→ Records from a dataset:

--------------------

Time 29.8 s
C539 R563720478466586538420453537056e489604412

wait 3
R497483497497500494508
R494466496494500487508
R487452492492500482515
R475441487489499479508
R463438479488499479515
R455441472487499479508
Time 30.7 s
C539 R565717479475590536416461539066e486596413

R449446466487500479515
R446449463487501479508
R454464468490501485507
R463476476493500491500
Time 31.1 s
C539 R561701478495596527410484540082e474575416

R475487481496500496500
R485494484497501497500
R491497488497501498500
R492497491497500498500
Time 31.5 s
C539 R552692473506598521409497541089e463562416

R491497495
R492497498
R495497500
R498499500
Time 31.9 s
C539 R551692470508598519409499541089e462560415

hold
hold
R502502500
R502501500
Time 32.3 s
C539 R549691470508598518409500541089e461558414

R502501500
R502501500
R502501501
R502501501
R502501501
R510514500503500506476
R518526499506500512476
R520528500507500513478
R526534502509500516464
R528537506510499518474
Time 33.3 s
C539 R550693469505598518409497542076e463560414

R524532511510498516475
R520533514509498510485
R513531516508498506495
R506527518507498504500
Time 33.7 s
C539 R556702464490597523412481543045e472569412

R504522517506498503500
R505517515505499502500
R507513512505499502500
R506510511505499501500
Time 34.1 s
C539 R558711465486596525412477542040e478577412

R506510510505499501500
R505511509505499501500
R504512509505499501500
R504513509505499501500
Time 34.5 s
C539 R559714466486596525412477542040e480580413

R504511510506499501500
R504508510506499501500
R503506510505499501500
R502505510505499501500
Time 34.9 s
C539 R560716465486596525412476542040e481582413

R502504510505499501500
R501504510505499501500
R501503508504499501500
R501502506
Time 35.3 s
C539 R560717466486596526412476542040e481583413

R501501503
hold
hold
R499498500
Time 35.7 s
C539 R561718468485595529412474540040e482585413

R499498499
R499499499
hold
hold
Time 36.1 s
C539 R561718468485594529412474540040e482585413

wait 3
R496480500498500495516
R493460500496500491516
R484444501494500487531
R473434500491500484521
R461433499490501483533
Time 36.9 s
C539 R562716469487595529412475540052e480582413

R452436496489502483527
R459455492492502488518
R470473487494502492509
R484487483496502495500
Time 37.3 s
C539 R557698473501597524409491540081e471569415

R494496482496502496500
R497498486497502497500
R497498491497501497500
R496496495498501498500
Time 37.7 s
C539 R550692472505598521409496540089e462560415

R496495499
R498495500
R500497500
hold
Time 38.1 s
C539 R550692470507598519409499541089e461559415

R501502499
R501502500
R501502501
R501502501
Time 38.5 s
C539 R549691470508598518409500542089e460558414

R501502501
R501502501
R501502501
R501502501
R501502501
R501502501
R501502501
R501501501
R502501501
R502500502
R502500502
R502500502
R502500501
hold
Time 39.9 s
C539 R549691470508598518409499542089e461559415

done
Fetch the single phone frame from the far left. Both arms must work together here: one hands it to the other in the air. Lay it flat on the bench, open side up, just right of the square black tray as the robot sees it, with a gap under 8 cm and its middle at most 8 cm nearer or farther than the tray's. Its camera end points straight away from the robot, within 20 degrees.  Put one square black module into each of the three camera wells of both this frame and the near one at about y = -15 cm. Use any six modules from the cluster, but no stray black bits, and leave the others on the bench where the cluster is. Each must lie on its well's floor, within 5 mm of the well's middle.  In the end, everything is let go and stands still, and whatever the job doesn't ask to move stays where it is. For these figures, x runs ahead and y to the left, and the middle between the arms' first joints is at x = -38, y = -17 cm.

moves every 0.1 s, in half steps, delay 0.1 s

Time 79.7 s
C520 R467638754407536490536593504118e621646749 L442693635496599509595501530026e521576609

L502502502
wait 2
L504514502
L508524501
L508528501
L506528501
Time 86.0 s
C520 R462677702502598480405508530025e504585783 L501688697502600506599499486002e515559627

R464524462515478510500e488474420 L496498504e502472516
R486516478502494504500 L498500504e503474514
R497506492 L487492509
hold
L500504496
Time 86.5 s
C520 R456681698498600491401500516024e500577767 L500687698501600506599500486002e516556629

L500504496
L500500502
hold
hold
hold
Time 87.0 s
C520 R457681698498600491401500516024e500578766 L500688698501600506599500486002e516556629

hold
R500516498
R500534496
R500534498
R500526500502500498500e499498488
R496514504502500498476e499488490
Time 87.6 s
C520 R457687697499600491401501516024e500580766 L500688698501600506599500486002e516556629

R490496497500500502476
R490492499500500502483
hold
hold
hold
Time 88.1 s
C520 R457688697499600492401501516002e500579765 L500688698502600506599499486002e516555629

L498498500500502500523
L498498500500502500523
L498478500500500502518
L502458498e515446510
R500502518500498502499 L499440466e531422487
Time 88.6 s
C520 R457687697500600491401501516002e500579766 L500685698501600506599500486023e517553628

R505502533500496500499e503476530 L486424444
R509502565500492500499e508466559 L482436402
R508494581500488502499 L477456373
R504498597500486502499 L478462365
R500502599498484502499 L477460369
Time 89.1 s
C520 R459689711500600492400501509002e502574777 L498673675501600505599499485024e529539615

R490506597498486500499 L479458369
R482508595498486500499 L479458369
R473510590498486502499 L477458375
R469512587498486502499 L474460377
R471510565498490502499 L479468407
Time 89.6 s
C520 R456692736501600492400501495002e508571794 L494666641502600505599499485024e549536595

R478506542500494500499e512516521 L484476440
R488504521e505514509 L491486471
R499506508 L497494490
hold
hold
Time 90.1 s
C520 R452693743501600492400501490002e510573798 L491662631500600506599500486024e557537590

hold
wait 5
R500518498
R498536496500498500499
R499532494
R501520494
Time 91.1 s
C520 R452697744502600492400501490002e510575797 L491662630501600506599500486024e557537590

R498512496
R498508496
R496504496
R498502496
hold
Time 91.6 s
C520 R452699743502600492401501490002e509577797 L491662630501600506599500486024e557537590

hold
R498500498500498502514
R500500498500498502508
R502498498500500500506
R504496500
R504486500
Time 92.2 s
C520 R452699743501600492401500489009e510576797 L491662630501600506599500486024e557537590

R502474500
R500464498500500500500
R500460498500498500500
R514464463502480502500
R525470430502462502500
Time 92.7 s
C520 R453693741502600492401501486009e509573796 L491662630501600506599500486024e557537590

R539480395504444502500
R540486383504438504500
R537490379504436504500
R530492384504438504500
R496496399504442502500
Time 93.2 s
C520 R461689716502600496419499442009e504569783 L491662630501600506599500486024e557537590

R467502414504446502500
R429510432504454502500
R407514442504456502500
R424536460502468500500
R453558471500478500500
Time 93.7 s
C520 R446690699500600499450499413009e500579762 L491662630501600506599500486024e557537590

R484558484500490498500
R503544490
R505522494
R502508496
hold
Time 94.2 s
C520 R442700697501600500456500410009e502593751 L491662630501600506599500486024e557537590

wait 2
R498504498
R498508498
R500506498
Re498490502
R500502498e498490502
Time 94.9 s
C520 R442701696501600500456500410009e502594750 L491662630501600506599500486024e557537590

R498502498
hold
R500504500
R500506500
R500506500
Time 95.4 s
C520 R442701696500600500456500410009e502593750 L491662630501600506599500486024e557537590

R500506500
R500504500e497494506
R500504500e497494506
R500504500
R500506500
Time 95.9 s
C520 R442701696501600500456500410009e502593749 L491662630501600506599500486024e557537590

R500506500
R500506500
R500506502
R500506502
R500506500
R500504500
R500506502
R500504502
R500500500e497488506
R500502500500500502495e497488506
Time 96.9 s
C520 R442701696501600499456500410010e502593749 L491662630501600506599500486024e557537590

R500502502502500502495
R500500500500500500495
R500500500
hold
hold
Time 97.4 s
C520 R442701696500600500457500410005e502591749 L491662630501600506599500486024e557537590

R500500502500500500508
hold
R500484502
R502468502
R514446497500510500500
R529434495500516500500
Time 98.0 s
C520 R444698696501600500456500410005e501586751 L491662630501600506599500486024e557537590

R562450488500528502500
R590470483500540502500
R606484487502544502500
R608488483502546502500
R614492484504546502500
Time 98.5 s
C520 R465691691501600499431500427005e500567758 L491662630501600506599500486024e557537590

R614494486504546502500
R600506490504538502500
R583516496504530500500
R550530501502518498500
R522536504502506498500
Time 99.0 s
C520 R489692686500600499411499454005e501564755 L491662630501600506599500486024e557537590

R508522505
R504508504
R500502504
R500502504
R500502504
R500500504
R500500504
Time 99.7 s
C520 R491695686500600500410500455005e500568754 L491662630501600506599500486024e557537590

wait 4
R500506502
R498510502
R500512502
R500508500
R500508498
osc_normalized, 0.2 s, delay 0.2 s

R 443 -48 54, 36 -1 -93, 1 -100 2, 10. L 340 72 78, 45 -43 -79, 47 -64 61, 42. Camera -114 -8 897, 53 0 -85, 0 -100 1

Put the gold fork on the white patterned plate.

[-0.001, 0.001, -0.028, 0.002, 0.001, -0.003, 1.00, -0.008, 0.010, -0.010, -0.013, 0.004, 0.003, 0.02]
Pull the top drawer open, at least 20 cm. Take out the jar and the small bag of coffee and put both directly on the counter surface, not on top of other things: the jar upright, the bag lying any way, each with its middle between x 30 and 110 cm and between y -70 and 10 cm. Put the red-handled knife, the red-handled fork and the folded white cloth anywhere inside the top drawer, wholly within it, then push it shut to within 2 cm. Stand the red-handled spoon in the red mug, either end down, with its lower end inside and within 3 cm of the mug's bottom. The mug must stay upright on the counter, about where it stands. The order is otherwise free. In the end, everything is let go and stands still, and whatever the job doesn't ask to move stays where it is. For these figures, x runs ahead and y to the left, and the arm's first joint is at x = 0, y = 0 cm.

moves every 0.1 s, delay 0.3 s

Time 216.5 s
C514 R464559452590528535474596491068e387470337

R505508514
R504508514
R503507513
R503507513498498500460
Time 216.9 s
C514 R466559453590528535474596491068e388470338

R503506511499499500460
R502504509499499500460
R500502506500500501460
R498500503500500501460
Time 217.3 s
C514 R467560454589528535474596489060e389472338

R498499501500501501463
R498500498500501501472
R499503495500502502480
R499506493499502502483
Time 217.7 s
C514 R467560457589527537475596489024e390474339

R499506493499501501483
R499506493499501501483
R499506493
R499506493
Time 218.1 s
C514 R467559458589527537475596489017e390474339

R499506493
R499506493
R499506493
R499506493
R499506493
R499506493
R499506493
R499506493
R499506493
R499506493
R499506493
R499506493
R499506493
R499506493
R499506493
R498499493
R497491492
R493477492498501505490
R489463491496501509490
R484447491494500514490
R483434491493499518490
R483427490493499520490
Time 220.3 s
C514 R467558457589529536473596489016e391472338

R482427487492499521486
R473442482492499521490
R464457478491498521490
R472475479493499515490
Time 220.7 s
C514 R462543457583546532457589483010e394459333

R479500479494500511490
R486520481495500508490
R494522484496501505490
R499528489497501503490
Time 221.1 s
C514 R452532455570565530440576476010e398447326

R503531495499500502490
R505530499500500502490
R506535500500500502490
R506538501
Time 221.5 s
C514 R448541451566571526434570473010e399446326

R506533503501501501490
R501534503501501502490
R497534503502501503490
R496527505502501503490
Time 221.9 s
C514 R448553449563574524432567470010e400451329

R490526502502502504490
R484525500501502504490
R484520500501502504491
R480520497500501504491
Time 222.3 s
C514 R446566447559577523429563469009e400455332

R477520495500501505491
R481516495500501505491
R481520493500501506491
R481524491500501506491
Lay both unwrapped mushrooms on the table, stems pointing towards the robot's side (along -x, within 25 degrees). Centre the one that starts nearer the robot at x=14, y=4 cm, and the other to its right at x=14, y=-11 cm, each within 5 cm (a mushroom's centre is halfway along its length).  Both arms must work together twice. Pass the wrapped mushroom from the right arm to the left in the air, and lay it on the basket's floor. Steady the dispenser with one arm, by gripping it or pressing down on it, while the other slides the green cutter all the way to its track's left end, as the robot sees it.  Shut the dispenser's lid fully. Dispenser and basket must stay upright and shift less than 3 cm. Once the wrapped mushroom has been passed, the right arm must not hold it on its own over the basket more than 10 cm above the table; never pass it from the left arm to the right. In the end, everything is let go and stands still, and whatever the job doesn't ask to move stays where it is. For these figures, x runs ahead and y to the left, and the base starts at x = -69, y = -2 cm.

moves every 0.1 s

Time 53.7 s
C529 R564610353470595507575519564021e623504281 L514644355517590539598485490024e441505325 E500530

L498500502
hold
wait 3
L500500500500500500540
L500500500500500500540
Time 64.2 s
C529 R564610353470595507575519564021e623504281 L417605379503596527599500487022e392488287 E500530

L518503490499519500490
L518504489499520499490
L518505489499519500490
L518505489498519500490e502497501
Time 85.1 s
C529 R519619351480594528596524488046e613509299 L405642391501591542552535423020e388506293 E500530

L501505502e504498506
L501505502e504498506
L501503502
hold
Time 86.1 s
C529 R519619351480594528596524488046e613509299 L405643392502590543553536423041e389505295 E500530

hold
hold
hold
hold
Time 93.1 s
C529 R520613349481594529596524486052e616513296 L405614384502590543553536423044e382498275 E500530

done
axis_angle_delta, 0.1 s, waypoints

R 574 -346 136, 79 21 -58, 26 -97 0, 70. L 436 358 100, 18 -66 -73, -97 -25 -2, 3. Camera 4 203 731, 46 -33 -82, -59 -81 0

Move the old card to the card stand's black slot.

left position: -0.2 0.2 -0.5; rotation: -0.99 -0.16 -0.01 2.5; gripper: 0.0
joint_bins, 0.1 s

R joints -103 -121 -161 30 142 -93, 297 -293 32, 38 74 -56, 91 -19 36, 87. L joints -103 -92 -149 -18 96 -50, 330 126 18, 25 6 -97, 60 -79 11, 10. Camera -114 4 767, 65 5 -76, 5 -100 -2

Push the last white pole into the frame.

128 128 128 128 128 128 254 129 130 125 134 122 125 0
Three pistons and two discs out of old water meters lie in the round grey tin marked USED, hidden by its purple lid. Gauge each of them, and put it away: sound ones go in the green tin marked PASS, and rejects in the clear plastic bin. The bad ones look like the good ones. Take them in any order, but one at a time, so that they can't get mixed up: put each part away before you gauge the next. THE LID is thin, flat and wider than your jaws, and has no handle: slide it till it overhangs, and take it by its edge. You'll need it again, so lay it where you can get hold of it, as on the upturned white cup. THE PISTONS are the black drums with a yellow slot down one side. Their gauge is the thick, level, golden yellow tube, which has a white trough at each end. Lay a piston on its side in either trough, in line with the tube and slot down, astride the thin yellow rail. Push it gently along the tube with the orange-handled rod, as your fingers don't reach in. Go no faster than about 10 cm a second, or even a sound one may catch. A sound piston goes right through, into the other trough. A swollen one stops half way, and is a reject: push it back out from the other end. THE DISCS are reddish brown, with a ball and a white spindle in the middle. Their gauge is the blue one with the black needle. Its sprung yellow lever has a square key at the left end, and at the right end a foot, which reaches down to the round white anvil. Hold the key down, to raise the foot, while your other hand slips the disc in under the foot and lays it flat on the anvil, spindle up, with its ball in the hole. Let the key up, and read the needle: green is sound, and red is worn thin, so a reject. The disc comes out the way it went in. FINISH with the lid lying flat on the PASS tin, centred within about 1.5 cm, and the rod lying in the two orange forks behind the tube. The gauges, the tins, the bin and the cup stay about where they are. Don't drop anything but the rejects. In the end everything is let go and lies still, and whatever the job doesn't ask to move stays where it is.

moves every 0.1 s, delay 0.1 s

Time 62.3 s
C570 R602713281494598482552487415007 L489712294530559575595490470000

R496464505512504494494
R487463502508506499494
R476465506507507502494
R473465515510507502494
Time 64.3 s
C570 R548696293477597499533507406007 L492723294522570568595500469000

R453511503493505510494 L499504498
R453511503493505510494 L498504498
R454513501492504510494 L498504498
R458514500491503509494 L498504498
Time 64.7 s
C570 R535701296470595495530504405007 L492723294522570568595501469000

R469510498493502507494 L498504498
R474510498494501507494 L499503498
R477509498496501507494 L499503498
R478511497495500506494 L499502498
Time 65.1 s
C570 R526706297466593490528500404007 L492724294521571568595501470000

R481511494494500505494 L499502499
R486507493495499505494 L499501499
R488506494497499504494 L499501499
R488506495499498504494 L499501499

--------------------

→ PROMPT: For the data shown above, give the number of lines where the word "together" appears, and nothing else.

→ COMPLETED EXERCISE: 2